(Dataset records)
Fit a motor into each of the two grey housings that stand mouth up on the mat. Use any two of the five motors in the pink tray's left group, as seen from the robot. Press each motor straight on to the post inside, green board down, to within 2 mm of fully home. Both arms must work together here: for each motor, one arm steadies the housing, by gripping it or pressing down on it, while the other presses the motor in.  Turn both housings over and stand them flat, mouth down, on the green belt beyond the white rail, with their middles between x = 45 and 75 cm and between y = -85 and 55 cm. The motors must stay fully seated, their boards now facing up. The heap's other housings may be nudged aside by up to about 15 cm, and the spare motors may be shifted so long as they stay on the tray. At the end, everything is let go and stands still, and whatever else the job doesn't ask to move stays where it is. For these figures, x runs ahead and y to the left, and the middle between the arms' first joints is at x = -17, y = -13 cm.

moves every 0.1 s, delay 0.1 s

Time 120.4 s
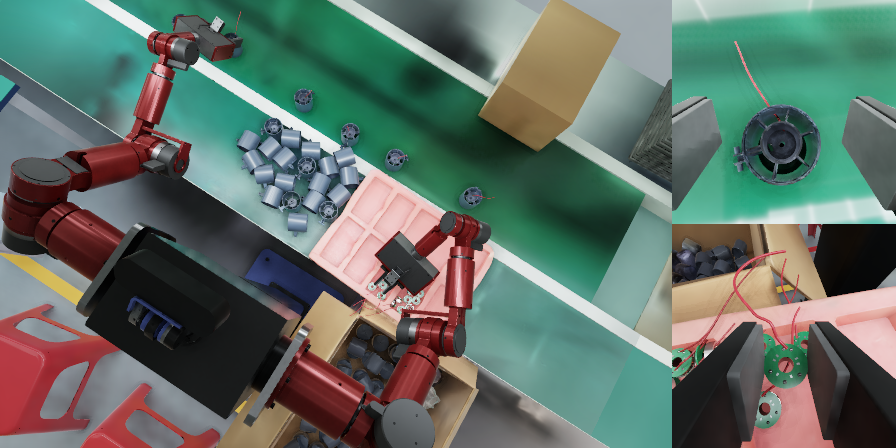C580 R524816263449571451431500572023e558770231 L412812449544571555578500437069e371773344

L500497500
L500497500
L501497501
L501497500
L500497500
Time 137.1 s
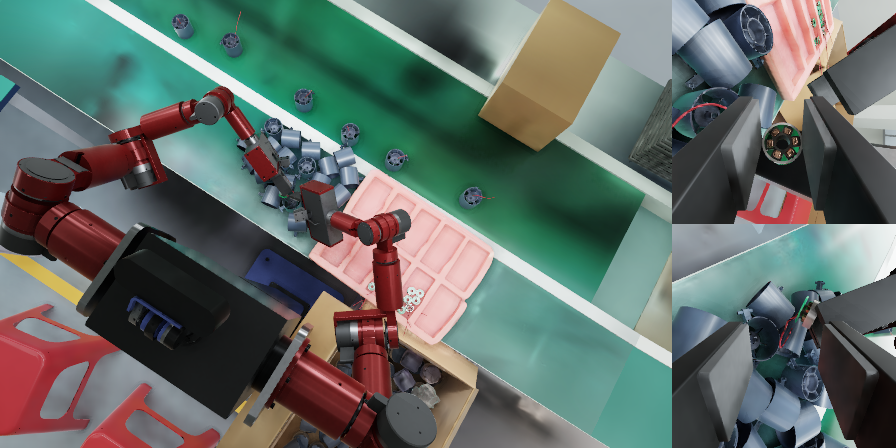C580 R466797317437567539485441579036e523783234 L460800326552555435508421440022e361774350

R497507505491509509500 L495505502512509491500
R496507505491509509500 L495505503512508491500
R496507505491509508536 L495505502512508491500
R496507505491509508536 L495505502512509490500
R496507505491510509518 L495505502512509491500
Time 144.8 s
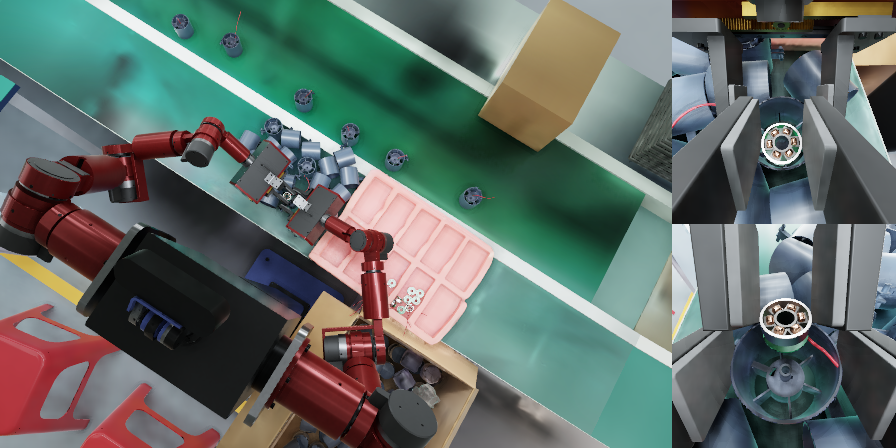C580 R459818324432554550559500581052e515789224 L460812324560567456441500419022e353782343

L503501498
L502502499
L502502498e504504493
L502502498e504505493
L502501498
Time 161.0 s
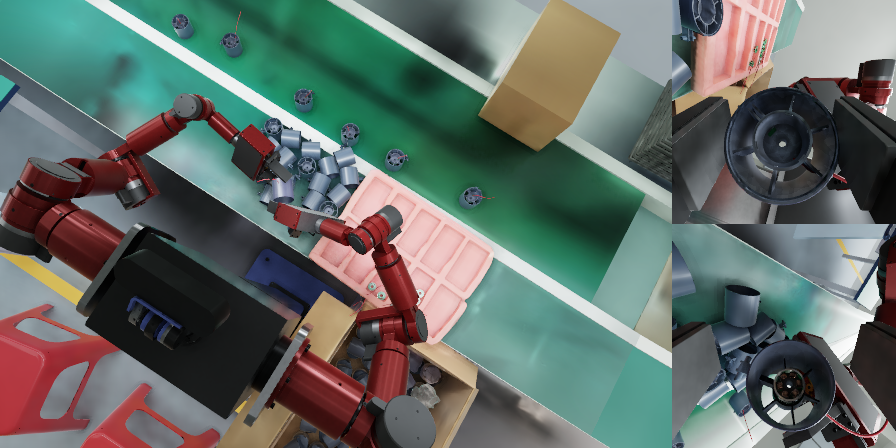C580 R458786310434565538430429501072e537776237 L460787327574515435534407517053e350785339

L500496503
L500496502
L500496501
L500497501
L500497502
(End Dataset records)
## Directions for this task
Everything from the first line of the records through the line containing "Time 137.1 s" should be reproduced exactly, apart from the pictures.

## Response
Fit a motor into each of the two grey housings that stand mouth up on the mat. Use any two of the five motors in the pink tray's left group, as seen from the robot. Press each motor straight on to the post inside, green board down, to within 2 mm of fully home. Both arms must work together here: for each motor, one arm steadies the housing, by gripping it or pressing down on it, while the other presses the motor in.  Turn both housings over and stand them flat, mouth down, on the green belt beyond the white rail, with their middles between x = 45 and 75 cm and between y = -85 and 55 cm. The motors must stay fully seated, their boards now facing up. The heap's other housings may be nudged aside by up to about 15 cm, and the spare motors may be shifted so long as they stay on the tray. At the end, everything is let go and stands still, and whatever else the job doesn't ask to move stays where it is. For these figures, x runs ahead and y to the left, and the middle between the arms' first joints is at x = -17, y = -13 cm.

moves every 0.1 s, delay 0.1 s

Time 120.4 s
C580 R524816263449571451431500572023e558770231 L412812449544571555578500437069e371773344

L500497500
L500497500
L501497501
L501497500
L500497500
Time 137.1 s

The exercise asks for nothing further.